Higher inflationary expectations emanating from supply chain disruptions as well as higher crude prices made Fed members comfortable with this kind of aggressive rate hike cycle. Notably, the Fed had enacted its first rate hike this month since the start of the pandemic.
iShares 20+ Year Treasury Bond ETF (TLT - Free Report) lost about 13.1% this year (as of Mar 21, 2022). No wonder, in the face of rising bond yields, investors might be fearing fixed-income investing as yields and bond prices are inversely related. But there are fixed income ways that would help investors mitigate such threats yet emerge profitable. Below we highlight a few of them:
ETFs in Focus
iShares Floating Rate Bond ETF (FLOT - Free Report)
Floating rate notes are investment grade bonds that do not pay a fixed rate to investors but have variable coupon rates that are often tied to an underlying index (such as LIBOR) plus a variable spread depending on the credit risk of issuers.
Since the coupons of these bonds are adjusted periodically, they are less sensitive to an increase in rates compared to traditional bonds. FLOT has an effective duration of 0.10 years and thus presents minimal interest rate risks.
Highland/iBoxx Senior Loan ETF
Senior loans are issued by companies with below investment grade credit ratings. In order to make up for this high risk, senior loans normally have higher yields. Since these securities are senior to other forms of debt or equity, these give protection to investors in any event of liquidation. As a result, default risk is low for such bonds, even after belonging to the junk bond space.
Senior loans are floating rate instruments and provide protection from rising interest rates. In a nutshell, a relatively high-yield opportunity coupled with protection from the looming rise in interest rates should help the fund to perform better. SNLN could thus be a good pick for the upcoming plays. It yields around 3.01% annually.
Vanguard Short-Term Bond ETF (BSV - Free Report)
Higher rates might lead to huge losses for investors who do not hold bonds until maturity.

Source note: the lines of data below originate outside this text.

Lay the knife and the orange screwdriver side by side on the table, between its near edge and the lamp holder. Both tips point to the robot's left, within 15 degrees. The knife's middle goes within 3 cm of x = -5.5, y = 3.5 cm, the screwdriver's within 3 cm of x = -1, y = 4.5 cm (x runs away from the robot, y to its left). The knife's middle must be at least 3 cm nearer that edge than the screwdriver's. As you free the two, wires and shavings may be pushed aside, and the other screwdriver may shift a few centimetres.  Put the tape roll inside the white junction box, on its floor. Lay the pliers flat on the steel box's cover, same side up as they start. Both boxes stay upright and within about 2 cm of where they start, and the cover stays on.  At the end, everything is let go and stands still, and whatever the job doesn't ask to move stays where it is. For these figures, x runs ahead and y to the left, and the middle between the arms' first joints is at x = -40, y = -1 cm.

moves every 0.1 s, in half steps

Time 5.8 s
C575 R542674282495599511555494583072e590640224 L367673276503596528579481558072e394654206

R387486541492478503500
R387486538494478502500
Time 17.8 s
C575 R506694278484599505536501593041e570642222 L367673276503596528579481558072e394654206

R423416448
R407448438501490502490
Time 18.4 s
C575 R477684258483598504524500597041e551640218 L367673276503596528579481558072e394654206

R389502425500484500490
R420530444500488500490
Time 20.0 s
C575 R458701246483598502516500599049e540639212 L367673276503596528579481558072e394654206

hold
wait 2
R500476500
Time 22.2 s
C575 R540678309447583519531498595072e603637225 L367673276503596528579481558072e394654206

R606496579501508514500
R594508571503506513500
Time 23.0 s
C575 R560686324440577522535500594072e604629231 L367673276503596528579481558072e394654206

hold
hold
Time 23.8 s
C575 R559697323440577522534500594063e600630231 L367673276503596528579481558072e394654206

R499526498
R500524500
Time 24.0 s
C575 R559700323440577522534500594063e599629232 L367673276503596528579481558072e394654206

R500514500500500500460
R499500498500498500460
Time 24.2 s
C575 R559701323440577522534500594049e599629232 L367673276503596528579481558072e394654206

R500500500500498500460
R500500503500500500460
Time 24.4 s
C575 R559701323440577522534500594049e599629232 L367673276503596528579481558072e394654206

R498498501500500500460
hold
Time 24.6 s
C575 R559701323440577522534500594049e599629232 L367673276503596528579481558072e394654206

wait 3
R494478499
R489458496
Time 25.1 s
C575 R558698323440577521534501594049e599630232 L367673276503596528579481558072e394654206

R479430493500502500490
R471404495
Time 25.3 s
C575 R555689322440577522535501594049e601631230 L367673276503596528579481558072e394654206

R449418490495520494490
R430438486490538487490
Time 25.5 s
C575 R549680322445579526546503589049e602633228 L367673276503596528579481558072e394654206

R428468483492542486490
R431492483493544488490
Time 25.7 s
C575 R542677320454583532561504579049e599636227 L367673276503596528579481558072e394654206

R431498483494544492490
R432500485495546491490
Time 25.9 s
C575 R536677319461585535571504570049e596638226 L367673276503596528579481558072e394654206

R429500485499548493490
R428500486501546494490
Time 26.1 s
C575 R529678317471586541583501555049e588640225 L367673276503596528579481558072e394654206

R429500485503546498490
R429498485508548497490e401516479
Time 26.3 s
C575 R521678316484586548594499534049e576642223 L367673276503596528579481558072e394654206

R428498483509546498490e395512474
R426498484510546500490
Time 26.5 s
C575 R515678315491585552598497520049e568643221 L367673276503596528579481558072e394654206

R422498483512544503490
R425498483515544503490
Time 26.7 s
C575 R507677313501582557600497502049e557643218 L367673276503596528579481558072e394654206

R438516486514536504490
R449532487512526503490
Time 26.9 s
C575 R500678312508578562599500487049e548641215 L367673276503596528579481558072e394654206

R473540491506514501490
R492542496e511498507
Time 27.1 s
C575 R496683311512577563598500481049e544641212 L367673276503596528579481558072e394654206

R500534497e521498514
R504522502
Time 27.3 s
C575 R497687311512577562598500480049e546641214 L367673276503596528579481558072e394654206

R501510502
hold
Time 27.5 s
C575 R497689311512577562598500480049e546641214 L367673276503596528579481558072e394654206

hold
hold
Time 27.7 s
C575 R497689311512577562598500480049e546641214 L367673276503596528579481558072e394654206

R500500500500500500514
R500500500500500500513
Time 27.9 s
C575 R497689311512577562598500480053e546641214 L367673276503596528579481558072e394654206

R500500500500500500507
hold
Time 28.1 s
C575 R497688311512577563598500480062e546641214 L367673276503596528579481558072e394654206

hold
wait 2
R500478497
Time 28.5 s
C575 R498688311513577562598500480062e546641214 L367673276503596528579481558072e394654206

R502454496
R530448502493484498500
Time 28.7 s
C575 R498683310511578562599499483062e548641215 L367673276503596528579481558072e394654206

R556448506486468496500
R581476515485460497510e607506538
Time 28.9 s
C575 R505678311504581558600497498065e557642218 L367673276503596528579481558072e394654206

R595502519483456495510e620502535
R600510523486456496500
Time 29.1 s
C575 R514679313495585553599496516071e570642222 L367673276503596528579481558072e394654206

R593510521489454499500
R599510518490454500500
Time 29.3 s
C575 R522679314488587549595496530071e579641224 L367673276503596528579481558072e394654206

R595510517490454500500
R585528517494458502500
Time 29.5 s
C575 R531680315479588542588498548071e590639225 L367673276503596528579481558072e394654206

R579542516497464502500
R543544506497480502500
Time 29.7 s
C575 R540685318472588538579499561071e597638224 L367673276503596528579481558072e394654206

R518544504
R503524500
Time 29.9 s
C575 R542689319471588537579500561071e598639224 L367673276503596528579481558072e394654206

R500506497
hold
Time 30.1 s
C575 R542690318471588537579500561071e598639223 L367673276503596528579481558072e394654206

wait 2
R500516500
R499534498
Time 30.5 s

As a result, a short-duration bond ETF like BSV acts as a better hedge to rising rates. U.S. government bonds take about 66.95% of the fund. The average maturity and effective duration are 2.8 years and 2.9 years, respectively. It charges 5 bps in annual fees.
The WisdomTree Interest Rate Hedged U.S. Aggregate Bond Fund (AGZD - Free Report)
The underlying Bloomberg Barclays Rate Hedged U.S. Aggregate Bond Index, Zero Duration seeks to combine exposure to the Barclays US Aggregate Bond Index with a structured interest rate overlay to target a duration of zero years. Such technique of interest-rate hedging makes the fund well positioned to play in a rising rate environment. The fund charges 23 bps in fees and yields 1.55% annually.